A novel blood test that measures genetic changes in circulating cancer DNA could help identify patients with metastatic breast cancer who could benefit from a change of treatment, new research has found.

Researchers funded by Cancer Research UK and Breast Cancer Now at the University of Leicester and Imperial College London demonstrated that a single blood test could detect and track alterations in 13 different genes, including some of the most important drivers of breast cancer such as the ERBB2 gene (HER2).

The test – one of a number of ‘liquid biopsies’ in development – can identify acquired changes to HER2 in patients with secondary breast cancer, indicating that HER2–targeted therapy, such as Herceptin, could be offered.

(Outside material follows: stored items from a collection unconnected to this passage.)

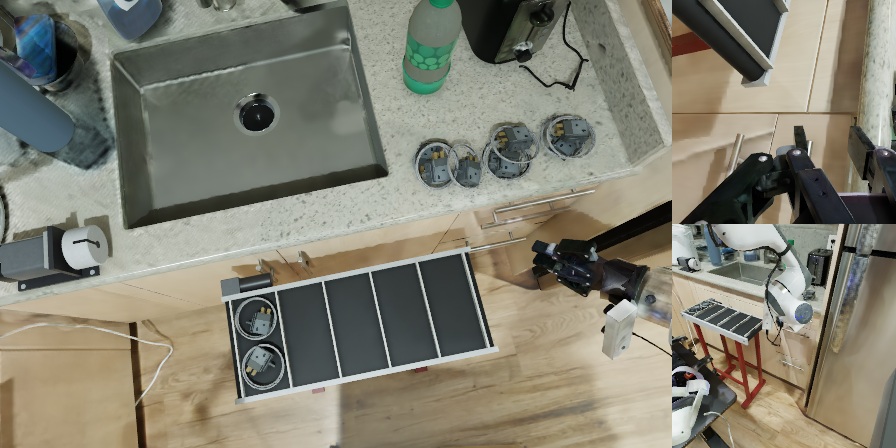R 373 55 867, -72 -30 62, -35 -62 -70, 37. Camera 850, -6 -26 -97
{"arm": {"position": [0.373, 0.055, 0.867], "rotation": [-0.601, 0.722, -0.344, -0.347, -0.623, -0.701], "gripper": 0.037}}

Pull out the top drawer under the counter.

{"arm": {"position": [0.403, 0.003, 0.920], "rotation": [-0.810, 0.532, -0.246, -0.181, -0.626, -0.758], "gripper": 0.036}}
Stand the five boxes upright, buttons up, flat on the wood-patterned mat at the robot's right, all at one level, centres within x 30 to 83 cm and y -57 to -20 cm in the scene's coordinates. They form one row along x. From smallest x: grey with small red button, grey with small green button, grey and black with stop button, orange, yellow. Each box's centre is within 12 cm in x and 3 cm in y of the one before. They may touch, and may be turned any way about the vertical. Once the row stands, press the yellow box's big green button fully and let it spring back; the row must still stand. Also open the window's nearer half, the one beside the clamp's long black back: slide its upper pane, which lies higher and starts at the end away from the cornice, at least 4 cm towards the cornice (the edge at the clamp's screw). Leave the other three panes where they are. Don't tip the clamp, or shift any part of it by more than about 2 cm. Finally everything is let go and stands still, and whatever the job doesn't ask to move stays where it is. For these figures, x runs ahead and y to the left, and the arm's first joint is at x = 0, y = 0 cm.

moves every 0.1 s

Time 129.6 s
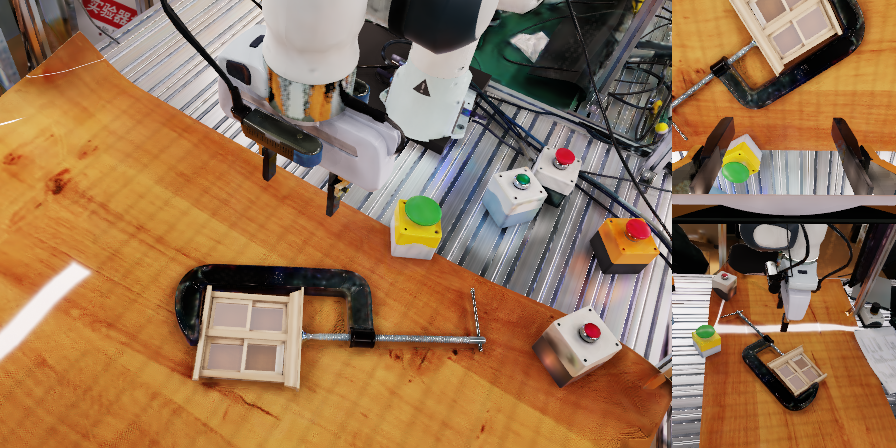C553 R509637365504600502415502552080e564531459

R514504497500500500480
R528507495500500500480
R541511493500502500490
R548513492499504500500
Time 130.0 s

The test also detects mutations in the ESR1 gene, which has been linked to resistance to anti–hormone therapies such as aromatase inhibitors. Patients with this mutation could be eligible for a change of treatment to chemotherapy or other selective oestrogen receptor therapies such as fulvestrant (Faslodex).

This is the first time researchers have been able to analyse two types of acquired DNA mutation – called point mutations and copy number alterations (CNAs) – in a single blood test. However, further validation is needed to confirm its usefulness before any such test can be rolled out into the clinic.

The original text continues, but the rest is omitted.